Avec des populations aussi importantes, il est difficile d’imaginer que toutes les espèces, ou même une proportion significative d’entre elles, puissent être menacées. Hormis les papillons, qui sont jolis, et les abeilles, qui sont rentables, jusqu’à récemment, les menaces pesant sur la vie des insectes étaient rarement mentionnées dans les rapports sur la dégradation de la biodiversité [7]. Le livre primé d’Elizabeth Kolbert, The Sixth Extinction, publié en 2014 [version française, Livre de Poche, Prix Pulitzer, 2017], ne fait par exemple que brièvement référence au déclin des insectes, en tant que conséquence difficile à mesurer de la déforestation de l’Amazonie. Dodging Extinction. Power, Food, Money, and the Future of Life on Earth d’Anthony Barnosky, également publié en 2014 [University of California Press], ne mentionne les insectes que deux fois en passant. De même, le best-seller de 2019 de David Wallace-Wells, The Uninhabitable Earth (édition française : La Terre inhabitable. Vivre avec 4° de plus, Robert Laffont, 2022) ne contient que trois paragraphes sur les insectes.
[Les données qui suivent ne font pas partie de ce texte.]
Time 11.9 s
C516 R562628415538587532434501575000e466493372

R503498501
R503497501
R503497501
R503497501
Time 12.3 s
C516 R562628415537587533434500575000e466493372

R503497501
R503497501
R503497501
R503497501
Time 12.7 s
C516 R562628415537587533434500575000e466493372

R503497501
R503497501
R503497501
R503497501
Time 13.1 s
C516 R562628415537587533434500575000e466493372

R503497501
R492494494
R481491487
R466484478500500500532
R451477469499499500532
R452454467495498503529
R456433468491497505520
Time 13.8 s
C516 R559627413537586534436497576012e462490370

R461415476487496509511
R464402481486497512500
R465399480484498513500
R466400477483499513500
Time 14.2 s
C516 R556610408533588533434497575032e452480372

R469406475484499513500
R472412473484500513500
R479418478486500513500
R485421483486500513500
Ces auteurs n’ont pas ignoré arbitrairement nos parents à six pattes : leurs omissions reflétaient une lacune de longue date dans la littérature scientifique. Si les entomologistes ont publié de nombreux rapports sur la biologie et le comportement d’espèces spécifiques, peu d’entre eux ont examiné ou mesuré l’évolution des populations d’insectes au fil du temps [8]. Même parmi les abeilles, l’un des groupes d’insectes les plus étudiés, l’Académie nationale des sciences des Etats-Unis a déploré en 2007 que « les données sur les populations sur le long terme fassent défaut et que la connaissance de leur écosystème de base soit incomplète » [9].
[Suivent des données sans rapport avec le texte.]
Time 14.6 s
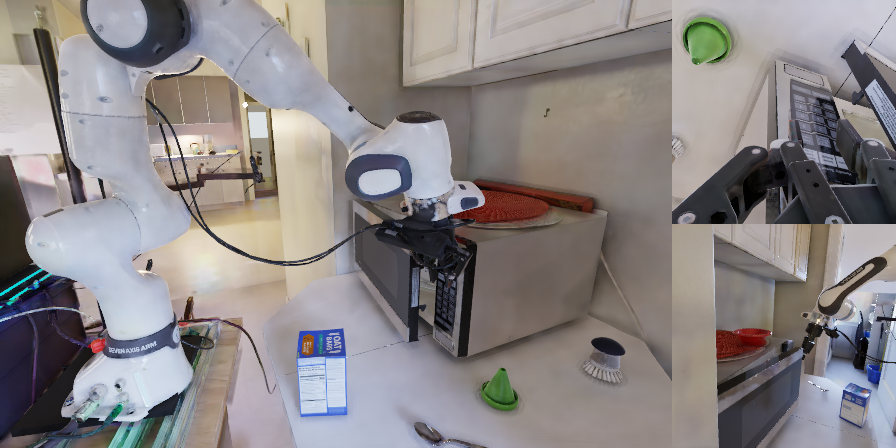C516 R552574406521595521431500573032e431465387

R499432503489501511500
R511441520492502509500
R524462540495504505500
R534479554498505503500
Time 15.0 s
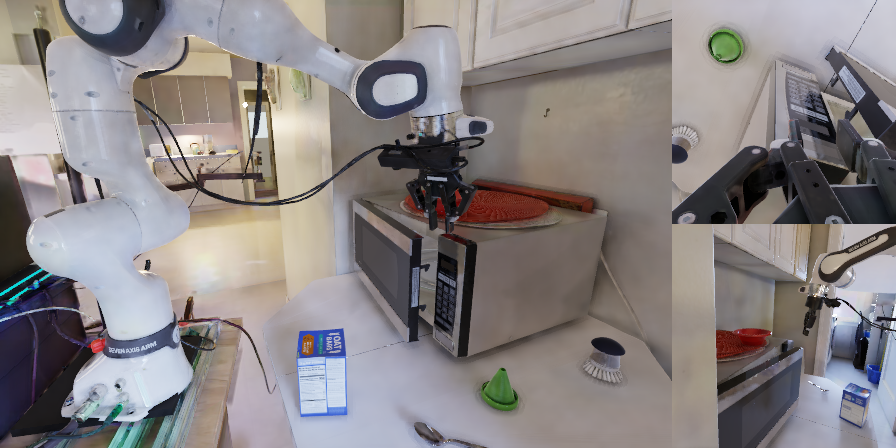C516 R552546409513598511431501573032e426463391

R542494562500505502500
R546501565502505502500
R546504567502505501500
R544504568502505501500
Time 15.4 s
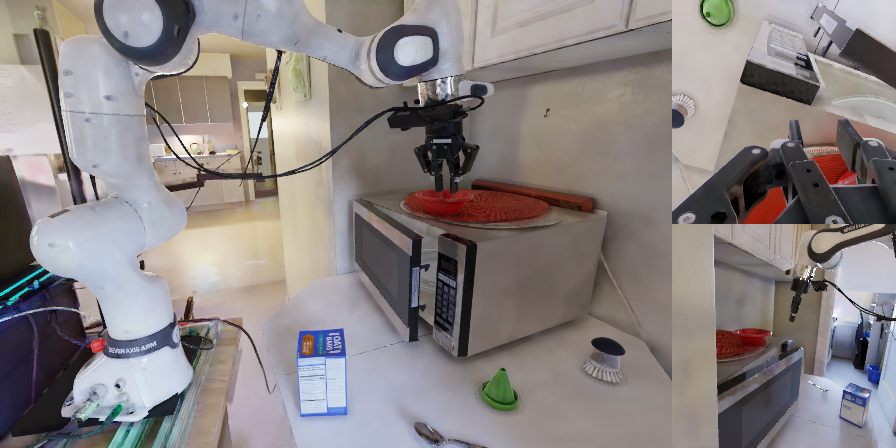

Un tournant majeur s’est produit en octobre 2017, lorsque douze scientifiques européens ont publié un rapport révolutionnaire sur le déclin des insectes volants dans les zones de conservation de la nature en Allemagne. Pendant près de trois décennies, les membres de la Société entomologique de Krefeld (Rhénanie-du-Nord-Westphalie), gérée par des bénévoles, ont piégé et compté les insectes dans soixante-trois réserves naturelles, à l’aide de pièges en forme de tente. Une analyse de leurs relevés, publiée dans la revue PLOS One, a révélé une tendance alarmante concernant les abeilles, les guêpes, les papillons, les mouches, les coléoptères et bien d’autres encore.
« Nos résultats documentent un déclin dramatique de la biomasse moyenne d’insectes en suspension dans l’air de 76% (jusqu’à 82% au milieu de l’été) en seulement 27 ans pour les zones naturelles protégées en Allemagne…
Le déclin généralisé de la biomasse d’insectes est alarmant, d’autant plus que tous les pièges ont été placés dans des zones protégées censées préserver les fonctions de l’écosystème et la biodiversité. Alors que le déclin progressif d’espèces d’insectes rares est connu depuis un certain temps (par exemple, les papillons spécialisés, tributaires de certains types de végétation), nos résultats illustrent un déclin continu et rapide de la quantité totale d’insectes aériens actifs dans l’espace et dans le temps. » [10]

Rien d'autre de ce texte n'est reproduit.